Research Activities, November-December 2013
Study of Asian Americans identifies subsets of socially disadvantaged workers at risk of poor mental health
A well-documented finding is that individuals of the highest socioeconomic status (SES) have better health, particularly mental health, than those at the bottom and all intermediary levels. Yet, there is increasing evidence from studies of racial/ethnic minorities and immigrants in the United States showing more complex links between SES and health. This is sometimes referred to as an "epidemiological paradox" (higher SES not associated with better health) or an "immigrant health paradox" (health-protective effect of being foreign-born despite lower SES than their U.S.-born counterparts).
In an effort to understand whether such a phenomenon exists in the fast-growing, heterogeneous Asian American population, researchers investigated the associations of nativity and occupational class with subjective health and 12-month mental disorders. They found that occupational class was not strongly associated with subjective health and mental disorder for Asian Americans, including immigrants.
Though they found an overall protective effect of being foreign-born for any mental disorder and anxiety, factors associated with migration and adaptation were independently associated with negative outcomes. For example, limited English proficiency was associated with all five outcomes studied (self-rated physical health, self-rated mental health, any 12-month mental disorder, any 12-month anxiety disorder and any 12-month depressive disorder). Material and psychosocial factors were associated with some outcomes—perceived financial need with self-rated physical and mental health, uninsurance with self-rated mental health and depression, social support, perceived discrimination, and acculturative stress with all or most mental health outcomes.

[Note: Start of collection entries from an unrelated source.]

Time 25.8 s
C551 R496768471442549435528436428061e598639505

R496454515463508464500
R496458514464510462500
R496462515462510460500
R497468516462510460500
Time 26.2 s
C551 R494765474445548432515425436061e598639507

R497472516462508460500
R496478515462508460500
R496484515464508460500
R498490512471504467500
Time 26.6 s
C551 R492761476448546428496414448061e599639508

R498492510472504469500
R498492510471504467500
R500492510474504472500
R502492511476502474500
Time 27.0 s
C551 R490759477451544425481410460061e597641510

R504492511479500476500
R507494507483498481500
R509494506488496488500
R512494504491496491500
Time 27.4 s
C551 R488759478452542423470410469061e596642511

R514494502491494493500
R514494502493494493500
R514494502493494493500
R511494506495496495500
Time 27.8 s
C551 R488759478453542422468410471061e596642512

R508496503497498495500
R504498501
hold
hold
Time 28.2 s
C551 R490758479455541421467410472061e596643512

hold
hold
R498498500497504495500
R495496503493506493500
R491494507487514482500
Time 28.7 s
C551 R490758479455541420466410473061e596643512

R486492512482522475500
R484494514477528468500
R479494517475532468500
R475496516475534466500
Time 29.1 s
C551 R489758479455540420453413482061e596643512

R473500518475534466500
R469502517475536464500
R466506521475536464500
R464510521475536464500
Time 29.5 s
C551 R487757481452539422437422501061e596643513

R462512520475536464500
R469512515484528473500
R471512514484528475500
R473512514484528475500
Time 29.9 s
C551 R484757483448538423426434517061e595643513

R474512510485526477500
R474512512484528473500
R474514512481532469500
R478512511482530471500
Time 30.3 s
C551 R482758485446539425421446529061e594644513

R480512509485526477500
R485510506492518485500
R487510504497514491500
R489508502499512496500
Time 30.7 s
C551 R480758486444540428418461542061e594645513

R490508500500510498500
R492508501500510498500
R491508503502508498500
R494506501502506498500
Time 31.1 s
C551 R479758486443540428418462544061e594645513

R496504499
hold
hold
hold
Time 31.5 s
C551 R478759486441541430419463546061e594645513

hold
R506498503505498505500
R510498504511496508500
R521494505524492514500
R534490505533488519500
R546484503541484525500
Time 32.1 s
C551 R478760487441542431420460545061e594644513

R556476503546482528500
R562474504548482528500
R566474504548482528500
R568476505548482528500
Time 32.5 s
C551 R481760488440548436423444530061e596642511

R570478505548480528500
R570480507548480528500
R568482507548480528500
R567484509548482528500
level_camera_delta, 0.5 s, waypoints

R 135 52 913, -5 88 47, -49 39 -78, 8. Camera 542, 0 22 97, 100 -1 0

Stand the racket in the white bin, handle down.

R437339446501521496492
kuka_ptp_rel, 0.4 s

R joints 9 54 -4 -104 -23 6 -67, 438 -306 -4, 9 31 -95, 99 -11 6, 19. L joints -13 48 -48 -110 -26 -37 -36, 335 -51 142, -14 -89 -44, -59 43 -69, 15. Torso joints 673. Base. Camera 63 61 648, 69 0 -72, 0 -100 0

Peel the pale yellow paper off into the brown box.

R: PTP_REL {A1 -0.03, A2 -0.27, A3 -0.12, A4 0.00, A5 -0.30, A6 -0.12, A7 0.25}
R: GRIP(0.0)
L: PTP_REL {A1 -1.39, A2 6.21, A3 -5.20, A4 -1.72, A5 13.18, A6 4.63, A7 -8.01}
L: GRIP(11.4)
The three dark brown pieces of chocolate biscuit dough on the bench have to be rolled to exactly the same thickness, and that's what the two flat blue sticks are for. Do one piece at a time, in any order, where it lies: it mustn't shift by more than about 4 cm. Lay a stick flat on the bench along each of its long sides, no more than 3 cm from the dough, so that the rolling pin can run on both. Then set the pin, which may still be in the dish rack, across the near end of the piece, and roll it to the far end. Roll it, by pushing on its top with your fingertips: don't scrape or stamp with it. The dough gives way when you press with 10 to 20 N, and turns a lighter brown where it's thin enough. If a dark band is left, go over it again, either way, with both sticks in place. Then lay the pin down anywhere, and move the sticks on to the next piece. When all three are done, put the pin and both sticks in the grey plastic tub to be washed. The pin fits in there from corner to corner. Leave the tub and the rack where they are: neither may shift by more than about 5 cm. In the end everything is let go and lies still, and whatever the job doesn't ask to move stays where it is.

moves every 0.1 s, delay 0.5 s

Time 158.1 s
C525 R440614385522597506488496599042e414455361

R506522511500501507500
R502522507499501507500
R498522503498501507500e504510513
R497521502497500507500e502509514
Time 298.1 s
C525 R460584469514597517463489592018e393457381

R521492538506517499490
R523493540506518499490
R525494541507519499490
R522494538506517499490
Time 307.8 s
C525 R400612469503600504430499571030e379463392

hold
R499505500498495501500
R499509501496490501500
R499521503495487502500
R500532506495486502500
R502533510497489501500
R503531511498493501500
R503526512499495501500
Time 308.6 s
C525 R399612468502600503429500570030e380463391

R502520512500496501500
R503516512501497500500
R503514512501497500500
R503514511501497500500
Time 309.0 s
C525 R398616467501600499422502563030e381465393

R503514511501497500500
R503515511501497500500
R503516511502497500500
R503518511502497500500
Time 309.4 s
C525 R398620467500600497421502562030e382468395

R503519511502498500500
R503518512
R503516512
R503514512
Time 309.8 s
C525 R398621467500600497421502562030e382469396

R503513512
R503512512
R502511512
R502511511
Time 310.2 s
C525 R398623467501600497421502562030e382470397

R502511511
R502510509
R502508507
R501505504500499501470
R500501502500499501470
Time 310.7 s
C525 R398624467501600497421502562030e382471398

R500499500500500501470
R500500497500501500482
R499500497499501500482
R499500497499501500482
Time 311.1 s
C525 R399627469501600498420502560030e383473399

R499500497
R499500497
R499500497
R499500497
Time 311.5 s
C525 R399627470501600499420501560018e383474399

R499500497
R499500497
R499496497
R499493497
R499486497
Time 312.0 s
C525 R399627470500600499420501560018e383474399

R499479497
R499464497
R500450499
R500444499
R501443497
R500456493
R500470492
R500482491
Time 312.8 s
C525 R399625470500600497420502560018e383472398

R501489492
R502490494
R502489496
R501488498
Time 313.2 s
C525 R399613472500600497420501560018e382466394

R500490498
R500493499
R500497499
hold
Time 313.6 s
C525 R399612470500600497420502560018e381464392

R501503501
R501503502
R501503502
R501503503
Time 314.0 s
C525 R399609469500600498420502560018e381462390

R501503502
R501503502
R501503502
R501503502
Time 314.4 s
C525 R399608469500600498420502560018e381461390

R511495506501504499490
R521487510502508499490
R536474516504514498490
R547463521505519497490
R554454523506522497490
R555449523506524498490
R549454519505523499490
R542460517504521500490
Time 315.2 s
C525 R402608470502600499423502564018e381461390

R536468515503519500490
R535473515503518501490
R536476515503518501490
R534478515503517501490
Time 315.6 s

The researchers caution against using terms like "immigrant health paradox," which oversimplify complex patterns. They conclude that their findings identify sub-groups of Asians at risk for worse mental health who might be targeted through culturally centered policies and programs to provide language, social, and health services and to promote health.
The findings were based on analysis of data from 1,530 Asian respondents in the labor force to the National Latino and Asian American Study of 2002–2003. The study was partially supported by AHRQ (T32 HS13853).
See "Does an immigrant health paradox exist among Asian Americans? Associations of nativity and occupational class with self-rated health and mental disorders," by Dolly A. John, Ph.D., A.B. de Castro, Ph.D., Diane P. Martin, Ph.D., Bonnie Duran, Ph.D., and David T. Takeuchi, Ph.D.in Social Science & Medicine 75, pp. 2085-2098, 2012.